Future attacks may be targeted and stealthy, aimed at producing a single, devastating result such as
crippling a nuclear facility. Or they could be used in conjunction with a wider attack, for example,
blanking the radar screens of an air defense system. This could mask an isolated air attack on a
particular facility such as Israel’s 2007 strike at a suspected Syrian nuclear facility. However, such a
move could also be part of a broader war that incorporates cyber-attacks to blind the target
government, prevent it from broadcasting accurate information, delay international response, damage
morale, disrupt the economy and blunt any defense.

Of course, surprise, deception, sabotage, severed communications, psychological operations,


economic disruption—that is, war—are as old as humankind. Cyber-space is a new dimension for
warfare, just as the sea, air and outer space once were. However, beyond its considerable technical
challenges, the cyber dimension presents at least two unique features.

One is that it reverses the traditional roles of government and private industry in war. In the cyber
dimension, most targets belong to private companies; cyber aggressors and cyber defenders will be
mostly civilians.

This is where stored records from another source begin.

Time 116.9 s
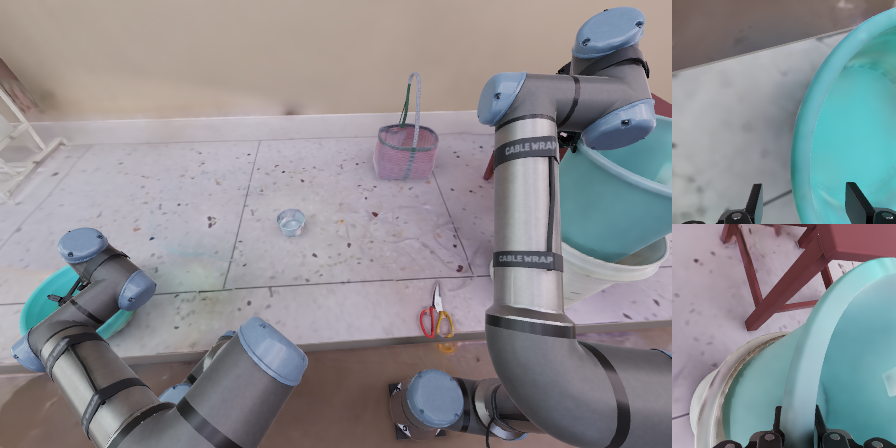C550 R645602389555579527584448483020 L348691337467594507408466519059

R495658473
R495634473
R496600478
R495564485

This calls for an unprecedented partnership between government and industry.
Experts from around the world will gather this week in Tbilisi to discuss just this.

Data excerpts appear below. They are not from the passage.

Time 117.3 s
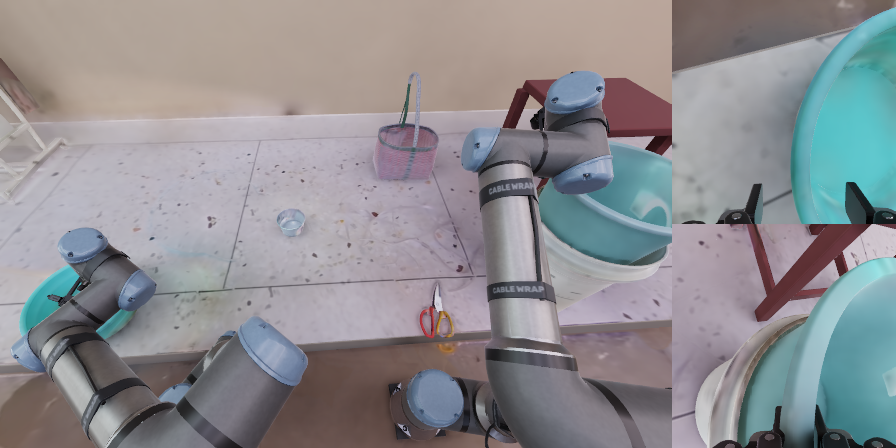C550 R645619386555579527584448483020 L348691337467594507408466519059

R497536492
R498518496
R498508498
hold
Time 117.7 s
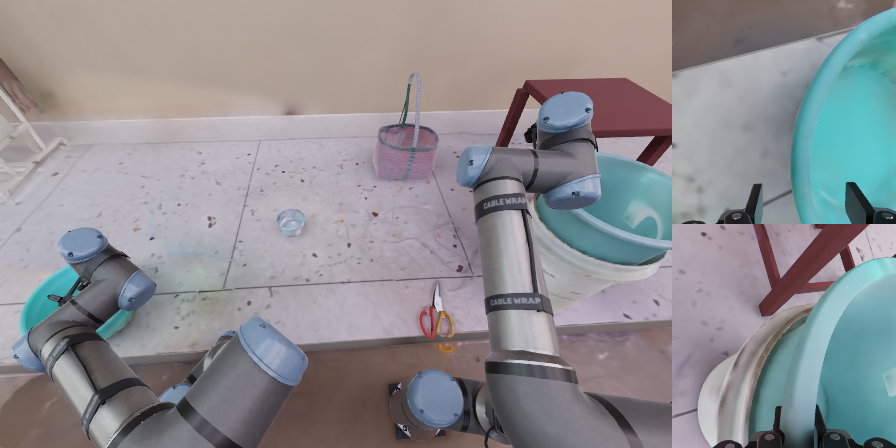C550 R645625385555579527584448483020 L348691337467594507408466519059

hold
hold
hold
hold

Another unique feature is that cyber defense requires uncommon cooperation among like-minded
countries. For western countries, NATO—of course, in conjunction with others—is the organization
that has the resources and six-decade tradition of international cooperation and interoperability. The
alliance’s new Strategic Concept, due to be approved at the NATO Lisbon Summit later this month,
will no doubt seriously address cyber-defense. Will it be enough?

The next super-worm—and more—is already out there!

*David J. Smith is Director, Georgian Security Analysis Center, Tbilisi, and Senior Fellow, Potomac
Institute for Policy Studies, Washington.